The weather service also warned of flooding, landslides and storm surges several meters high along parts of the east coast and in the capital.
As a result, the Metropolitan Manila Development Authority (MMDA) was put on red alert ahead of the typhoon’s arrival.
MMDA chairman Danilo Lim said frontline personnel were on standby to render assistance in road clearing, rescue and quick response, traffic management, and other operations to different areas in the National Capital Region, which was placed under Signal No. 3 on Tuesday.
Lim said ambulances, rubber boats, truck-mounted cranes, backhoes, water pumps, and rescue equipment will be immediately deployed to different areas in Metro Manila when necessary.
The operations of the Pasig River Ferry Service were also suspended.
“We need to be prepared for any eventuality. We have coordinated with local disaster risk reduction and management councils in Metro Manila concerning the implementation of disaster preparedness measures in their localities for the safety of the public,” he said.
The Metropolitan Public Safety Office (MPSO) has been tasked to monitor the movement of the typhoon and possible flash floods that may result from torrential rains.
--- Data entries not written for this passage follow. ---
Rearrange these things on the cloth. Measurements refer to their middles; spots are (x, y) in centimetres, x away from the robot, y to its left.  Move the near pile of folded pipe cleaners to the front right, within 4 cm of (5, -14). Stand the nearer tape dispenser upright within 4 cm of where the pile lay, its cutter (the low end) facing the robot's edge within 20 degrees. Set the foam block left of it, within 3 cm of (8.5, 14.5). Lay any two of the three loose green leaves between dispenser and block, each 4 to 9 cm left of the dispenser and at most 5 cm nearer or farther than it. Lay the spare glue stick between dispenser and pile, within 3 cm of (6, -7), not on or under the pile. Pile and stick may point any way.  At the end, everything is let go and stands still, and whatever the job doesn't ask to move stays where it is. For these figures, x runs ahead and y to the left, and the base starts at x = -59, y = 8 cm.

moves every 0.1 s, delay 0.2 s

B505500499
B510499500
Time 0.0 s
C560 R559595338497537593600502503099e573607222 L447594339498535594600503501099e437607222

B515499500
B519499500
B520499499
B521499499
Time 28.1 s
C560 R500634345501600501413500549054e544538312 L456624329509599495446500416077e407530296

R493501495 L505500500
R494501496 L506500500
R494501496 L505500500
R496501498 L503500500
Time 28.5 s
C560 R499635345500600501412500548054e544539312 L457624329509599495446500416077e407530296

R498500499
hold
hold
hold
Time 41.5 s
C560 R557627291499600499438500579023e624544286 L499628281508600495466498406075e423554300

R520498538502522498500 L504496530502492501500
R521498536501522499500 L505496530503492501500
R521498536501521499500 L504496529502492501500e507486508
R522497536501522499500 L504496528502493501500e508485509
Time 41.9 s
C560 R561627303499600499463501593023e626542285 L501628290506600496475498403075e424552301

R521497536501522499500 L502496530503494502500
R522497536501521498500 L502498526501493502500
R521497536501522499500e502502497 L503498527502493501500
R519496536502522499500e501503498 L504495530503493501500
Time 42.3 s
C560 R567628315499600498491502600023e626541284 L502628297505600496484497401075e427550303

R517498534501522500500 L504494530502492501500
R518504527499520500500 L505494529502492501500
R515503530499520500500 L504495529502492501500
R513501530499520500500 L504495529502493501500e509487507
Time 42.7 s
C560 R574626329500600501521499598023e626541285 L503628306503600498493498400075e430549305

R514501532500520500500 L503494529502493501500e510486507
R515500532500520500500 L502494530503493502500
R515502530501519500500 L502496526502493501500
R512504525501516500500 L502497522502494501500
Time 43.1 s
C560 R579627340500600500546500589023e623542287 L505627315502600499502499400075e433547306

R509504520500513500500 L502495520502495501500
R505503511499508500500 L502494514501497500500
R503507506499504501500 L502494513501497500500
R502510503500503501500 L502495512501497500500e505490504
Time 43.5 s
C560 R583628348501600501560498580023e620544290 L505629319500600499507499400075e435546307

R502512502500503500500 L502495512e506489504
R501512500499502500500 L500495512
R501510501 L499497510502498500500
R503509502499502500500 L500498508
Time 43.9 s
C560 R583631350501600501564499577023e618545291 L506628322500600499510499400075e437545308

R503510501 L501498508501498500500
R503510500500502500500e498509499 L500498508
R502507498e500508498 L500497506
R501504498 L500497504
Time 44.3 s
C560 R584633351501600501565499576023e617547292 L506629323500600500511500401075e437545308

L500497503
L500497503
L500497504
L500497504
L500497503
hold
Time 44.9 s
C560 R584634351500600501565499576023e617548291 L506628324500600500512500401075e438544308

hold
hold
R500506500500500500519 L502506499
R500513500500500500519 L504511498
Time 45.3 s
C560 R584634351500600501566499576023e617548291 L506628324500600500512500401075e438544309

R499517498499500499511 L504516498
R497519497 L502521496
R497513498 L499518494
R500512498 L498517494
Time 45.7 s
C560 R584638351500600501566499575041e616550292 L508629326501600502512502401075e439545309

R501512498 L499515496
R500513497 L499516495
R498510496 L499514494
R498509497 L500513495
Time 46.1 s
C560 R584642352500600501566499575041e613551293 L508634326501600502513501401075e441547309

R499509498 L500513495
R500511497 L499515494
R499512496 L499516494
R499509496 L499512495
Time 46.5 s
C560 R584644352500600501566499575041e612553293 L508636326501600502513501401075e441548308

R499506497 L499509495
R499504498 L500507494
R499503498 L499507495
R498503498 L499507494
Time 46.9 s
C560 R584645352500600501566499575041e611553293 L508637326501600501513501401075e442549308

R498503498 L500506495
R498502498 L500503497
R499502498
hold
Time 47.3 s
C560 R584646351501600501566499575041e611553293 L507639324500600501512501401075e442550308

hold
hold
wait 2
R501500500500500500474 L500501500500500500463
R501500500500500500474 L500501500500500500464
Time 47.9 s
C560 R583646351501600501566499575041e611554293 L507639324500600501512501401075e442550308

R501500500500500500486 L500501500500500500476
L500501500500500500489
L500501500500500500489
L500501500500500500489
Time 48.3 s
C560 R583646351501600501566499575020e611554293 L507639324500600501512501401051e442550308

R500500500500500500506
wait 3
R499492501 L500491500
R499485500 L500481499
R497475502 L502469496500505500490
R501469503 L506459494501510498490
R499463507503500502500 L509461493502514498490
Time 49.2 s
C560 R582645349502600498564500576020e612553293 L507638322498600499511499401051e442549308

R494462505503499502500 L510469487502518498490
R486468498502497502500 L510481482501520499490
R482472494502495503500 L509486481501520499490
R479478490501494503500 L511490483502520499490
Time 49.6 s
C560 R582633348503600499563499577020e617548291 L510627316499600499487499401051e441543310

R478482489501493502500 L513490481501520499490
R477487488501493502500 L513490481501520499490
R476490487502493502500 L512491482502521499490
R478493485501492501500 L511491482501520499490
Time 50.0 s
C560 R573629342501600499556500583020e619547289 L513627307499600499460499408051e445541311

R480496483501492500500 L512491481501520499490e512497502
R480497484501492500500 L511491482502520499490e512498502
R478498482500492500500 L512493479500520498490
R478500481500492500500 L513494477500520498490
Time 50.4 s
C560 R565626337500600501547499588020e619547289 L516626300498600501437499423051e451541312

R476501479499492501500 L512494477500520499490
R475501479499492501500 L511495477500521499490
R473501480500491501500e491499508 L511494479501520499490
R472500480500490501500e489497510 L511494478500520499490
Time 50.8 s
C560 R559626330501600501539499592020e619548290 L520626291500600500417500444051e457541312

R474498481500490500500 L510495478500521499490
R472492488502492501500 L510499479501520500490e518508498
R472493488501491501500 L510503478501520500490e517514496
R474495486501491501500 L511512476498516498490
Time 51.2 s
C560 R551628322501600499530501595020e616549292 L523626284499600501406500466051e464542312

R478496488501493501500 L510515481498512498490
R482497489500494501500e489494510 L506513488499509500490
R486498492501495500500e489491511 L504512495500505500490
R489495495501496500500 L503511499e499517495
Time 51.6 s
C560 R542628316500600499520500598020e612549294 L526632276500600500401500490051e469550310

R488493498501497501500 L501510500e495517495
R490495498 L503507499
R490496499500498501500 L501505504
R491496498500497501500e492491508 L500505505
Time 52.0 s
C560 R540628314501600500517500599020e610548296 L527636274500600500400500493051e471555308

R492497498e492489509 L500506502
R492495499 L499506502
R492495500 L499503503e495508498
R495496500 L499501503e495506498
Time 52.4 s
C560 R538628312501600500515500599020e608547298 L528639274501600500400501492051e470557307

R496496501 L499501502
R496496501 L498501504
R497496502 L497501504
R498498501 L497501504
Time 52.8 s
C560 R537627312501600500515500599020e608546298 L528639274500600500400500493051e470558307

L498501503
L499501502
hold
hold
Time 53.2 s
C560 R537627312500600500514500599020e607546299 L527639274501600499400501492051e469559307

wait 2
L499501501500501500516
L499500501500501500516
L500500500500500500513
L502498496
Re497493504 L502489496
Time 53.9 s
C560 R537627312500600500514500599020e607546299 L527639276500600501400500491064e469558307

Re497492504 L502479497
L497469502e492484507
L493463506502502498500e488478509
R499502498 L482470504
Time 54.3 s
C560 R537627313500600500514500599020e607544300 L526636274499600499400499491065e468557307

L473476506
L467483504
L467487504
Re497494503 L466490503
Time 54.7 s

Quezon City and Manila City have most of the flood-prone areas in Metro Manila.
All 64 of its pumping stations are operational, the MMDA said.
The Ninoy Aquino International Airport announced the cancellation of flight operations beginning midnight until 6 AM of Thursday.
Malacanang suspended government work and public-school classes in all levels in Metro Manila and several other regions starting Wednesday afternoon until Thursday due to the possible impact of Ulysses.
Government work and classes were also suspended in Regions II, III, Calabarzon, Mimaropa, Region V, and the Cordillera Administrative Region.
Government agencies involved in the delivery of basic and health services, preparedness or response to disaster and calamities, and other vital services will continue their operations, the order stated.
Thousands of people were already evacuated from their homes in storm-battered parts of the country Wednesday as the third typhoon in as many weeks barreled towards the Bicol region.
The country is in a similar situation to that in 2004, when four strong tropical cyclones from November to December devastated eight regions.
The four -- Typhoon "Unding", Tropical Storm "Violeta", Tropical Depression "Winnie" and Typhoon "Yoyong" -- affected a total of 712,981 families or 3,629,193 persons from 3,186 barangays of 342 municipalities and 31 cities in 35 provinces, according to a report on ReliefWeb, an information service provided by the United Nations Office for the Coordination of Humanitarian Affairs (OCHA).
Those storms caused a total of 1,060 deaths, with 1,023 persons injured and 566 other individuals reported missing, the report added.
With Ulysses, destructive winds and torrential rain were also expected in parts of central and southern Luzon, the state weather bureau said.
About 50,000 people living in the typhoon's path were ordered to leave their homes, said regional Civil Defense spokesman Gremil Alexis Naz.
The Bicol region, which Ulysses will cross as it heads towards Manila, is still reeling from deadly typhoons Quinta and Rolly, which killed dozens of people and left thousands of families homeless.
Swathes of the region remain without power and with only limited or no telecommunication services after Rolly -- the most powerful typhoon this year -- toppled power lines, destroyed houses and flooded roads.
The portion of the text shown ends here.